Why tree shaking does not work and how to live with it
In our previous article about voice bots for Roketbank, habrauys were outraged that in 2017 JavaScript examples for the Voximplant cloud are written in ES5. We have a heavily modified SpiderMonkey in the cloud, specially trained not to flow or fall. Thousands of simultaneous calls with concurrently executed JavaScript seem to hint that the node is not an option for us. However, no one bothers to use transpilers, compile ES2017 / TypeScript / Elm / Whatever into plain old JavaScript and load compilation results using Continuous Integration . In this situation, there is a temptation to use all the latest achievements from npmjs , collecting all the code in one ES5 bundle. And here we are waiting for an ambush: even one method from lodash gives a half megabyte size bundle at the output. And it doesn't look like the tree shaking advertised has been working for the last couple of years.
Who is shaking the trees?
Huge javascript jigsaws are not very good. In the world of browsers, they increase the page load time: first, you need to download such a bundle, then parse, then execute.

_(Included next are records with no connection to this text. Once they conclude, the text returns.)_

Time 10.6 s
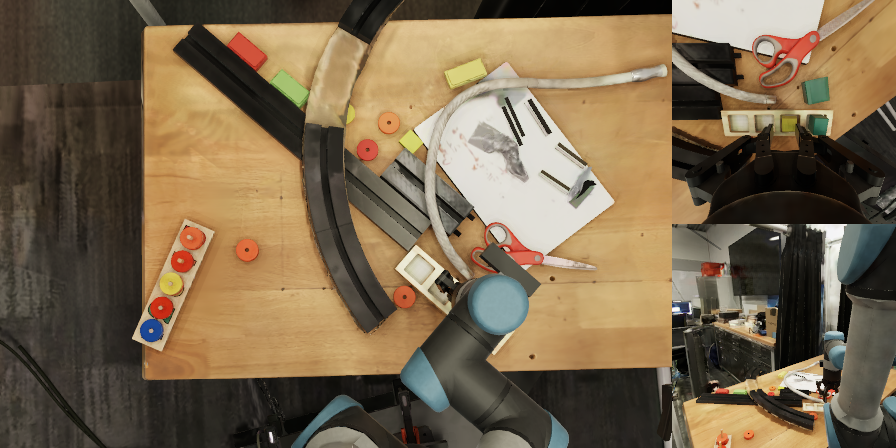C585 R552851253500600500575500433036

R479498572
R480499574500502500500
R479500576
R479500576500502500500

In the world of backend and scripts-in-the-cloud, too, its nuances. To perform thousands of calls per second controlled via JavaScript, our SpiderMonkey limits the JavaScript session memory to 16 megabytes. That's all: source code, ast, data structures. The architecture of our platform implies that code is running in the cloud, which should work in real time. And all the "heavy" things can be transferred to your backend and make HTTP requests to it right during the call. The trouble is that a couple of methods from lodash look like a great idea for lightweight code in the cloud. Hop - plus half a megabyte to the resulting javascript.
The JavaScript developer community has been aware of this problem for a long time, and except for “let's throw out all the spaces and rename it not scary to single letter variants” (uglify before dead code elimination) is actively developing “Tree Shaking”. Ideally, “Tree Shaking” should remove all unused code: imports, method calls, global variables. And for our code, we need to get a few lodash functions, our code, and that's it. Instead, we get the whole lodash. WTF?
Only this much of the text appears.